Examination of the 'golden share' arrangement in the partnership between U.S. Steel and Nippon Steel
A Fresh Take:
Host: STEVE INSKEEP, HOPPING ON BOARD
Stateside, the U.S. is backing a Japanese firm's plan to grab a chunk of U.S. Steel - in exchange for a decisive say in the company's future. It's a tactic known as a golden share, giving the U.S. some extra voting power in the company's affairs. To shed some light on this, we're chatting with industrial policy expert, Todd Tucker.
TODD TUCKER STEPS IN:
TUCKER: So, you're right, Steve. A golden share's a tool governments worldwide use to guarantee a dominant grip on pivotal industries - think of players like Volkswagen in Germany or Heathrow Airport in the U.K. These entities have a golden share, allowing the government to meddle in any major moves, from selling the company to redefining its purpose.
INSKEEP: OK, I get it, this ain't a scheme dreamed up by the Trump administration, but an established practice worldwide.
TUCKER: Exactly. The contemporary usage came into play during the Thatcher period in the U.K., when the government adopted a policy of offloading many state-owned companies. As a compromise, they left the government with a golden share.
INSKEEP: Looking at the golden share as veto power, not something empowering the government to tell the company what to do.
TUCKER: Close, but a bit more. The company must consult the government on strategic decisions like plant closures, investment decisions, and, in essence, seek their blessing before they move forward.
INSKEEP: I've got my eyes on the $14 billion investment. Supposed to be spread across a few years, making me wonder if it'll stick.
TUCKER: Understandable. Investments promise a lot today, but follow-through is another question. That's why the Biden administration was hesitant - being burnt before by U.S. Steel and Nippon not keeping their promises. But this innovative solution suggests the U.S. will wield a say in the company's decisions if it detects any deviations from the agreed course.
INSKEEP: If Nippon doesn't abide by its promises, what can the U.S. do to teach them a lesson?
TUCKER: Simple. If Nippon can't attract private investment for its ambitious $14 billion plan, the U.S. can step in and run the company more like a public entity - or even further tighten its hold.
INSKEEP: There's a chilling implication: governmental mission creep. A future president might think, "I've got influence here. Why not tilt the company in favor of my pet projects?" Like crypto investments, hypothetically speaking.
TUCKER: Absolutely. The risk is there, ever since Nippon willingly accepted government scrutiny. On the bright side, the arrangement might benefit the steel industry, pushing towards green steel and reducing carbon footprints. On the flip side, it could also enable political appointees to influence company decisions inappropriately, opening the door for corruption.
IN CLOSING:
TUCKER: Glad to help, Steve.
INSKEEP: Todd Tucker, thanks for your insights. He's the director of industrial policy and trade at the Roosevelt Institute.
It's an interesting case study - the U.S. Steel and Nippon Steel deal.
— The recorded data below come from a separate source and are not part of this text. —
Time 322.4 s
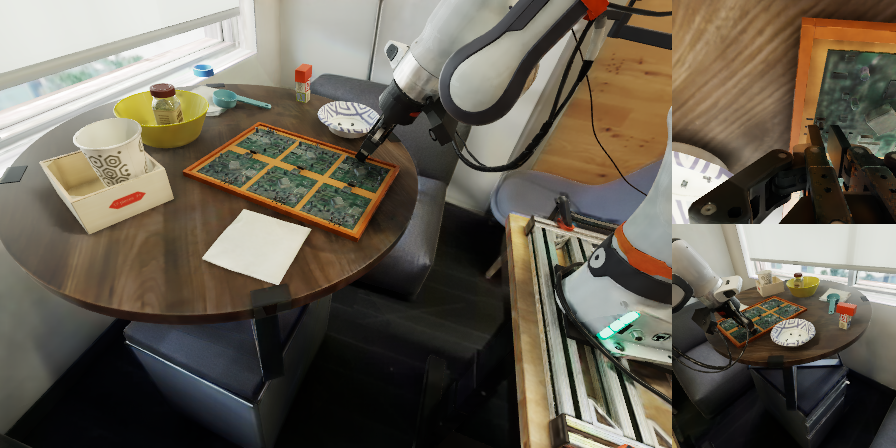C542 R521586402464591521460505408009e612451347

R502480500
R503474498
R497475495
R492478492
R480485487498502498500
The golden share, a tool borrowed from nations that prioritize control over industries like steel, ports, energy, and utilities, now adopted in American corporate governance to ensure alignment with national strategic priorities.
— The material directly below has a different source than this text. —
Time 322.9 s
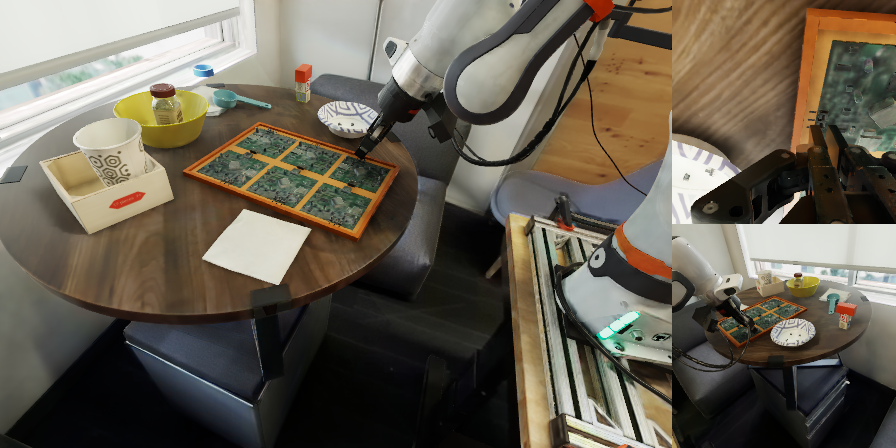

Although the article does not explicitly mention it, it's worth noting that the use of golden shares can raise concerns about corruption, restricting competition, and politicizing business decisions. In some countries, such as Italy, the misuse of golden shares has been associated with contractor bribes, preferential treatment, and political favoritism.
- This discussion illustrates that governments, like the U.S., often intervene in key industries, such as steel, through tools like golden shares, thus exerting control over companies' strategic decisions and future direction.
- The implementation of a golden share in the U.S. Steel and Nippon Steel deal could potentially lead to mission creep, with political appointees showing preferences for agenda items, posing a risk of corruption and politicizing business decisions.